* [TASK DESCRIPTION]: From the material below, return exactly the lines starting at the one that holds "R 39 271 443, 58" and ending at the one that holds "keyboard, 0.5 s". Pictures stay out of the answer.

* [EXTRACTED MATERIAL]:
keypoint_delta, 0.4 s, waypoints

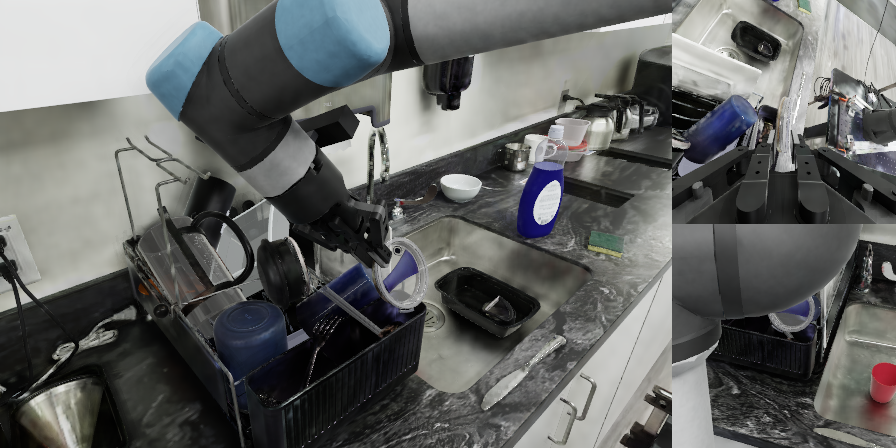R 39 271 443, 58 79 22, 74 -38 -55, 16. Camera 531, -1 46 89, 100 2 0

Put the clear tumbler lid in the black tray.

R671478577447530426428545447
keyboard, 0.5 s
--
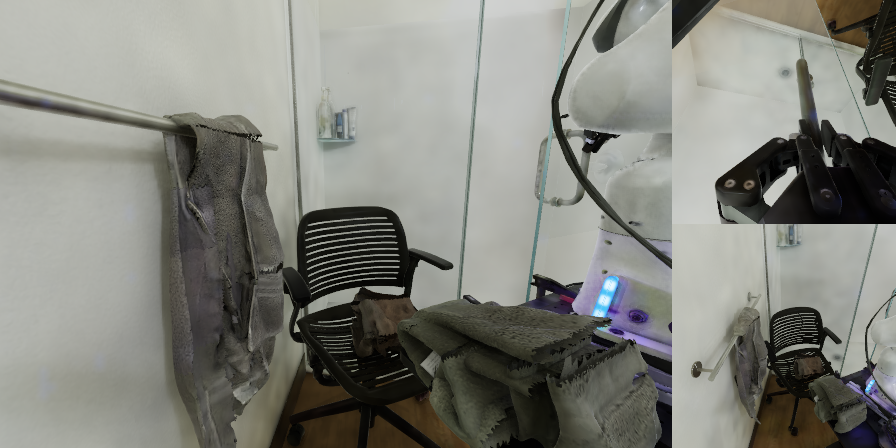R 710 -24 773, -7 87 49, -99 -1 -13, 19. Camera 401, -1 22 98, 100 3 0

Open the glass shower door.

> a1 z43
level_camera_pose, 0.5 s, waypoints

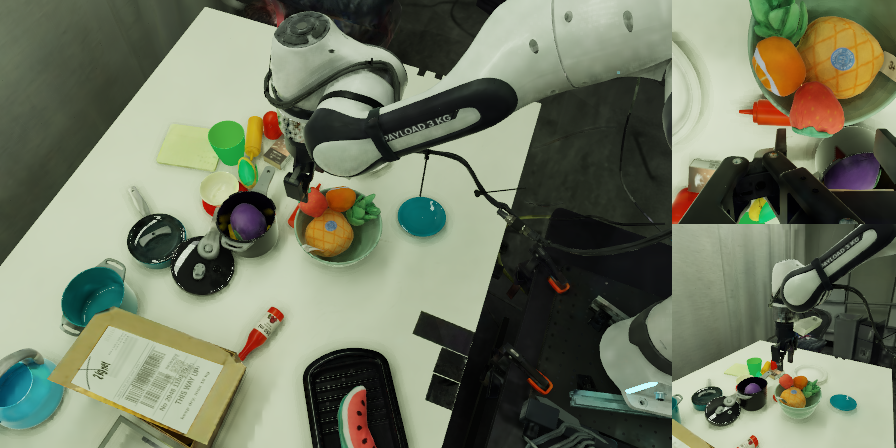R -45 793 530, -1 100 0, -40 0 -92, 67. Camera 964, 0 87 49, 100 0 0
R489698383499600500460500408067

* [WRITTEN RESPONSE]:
R 39 271 443, 58 79 22, 74 -38 -55, 16. Camera 531, -1 46 89, 100 2 0

Put the clear tumbler lid in the black tray.

R671478577447530426428545447
keyboard, 0.5 s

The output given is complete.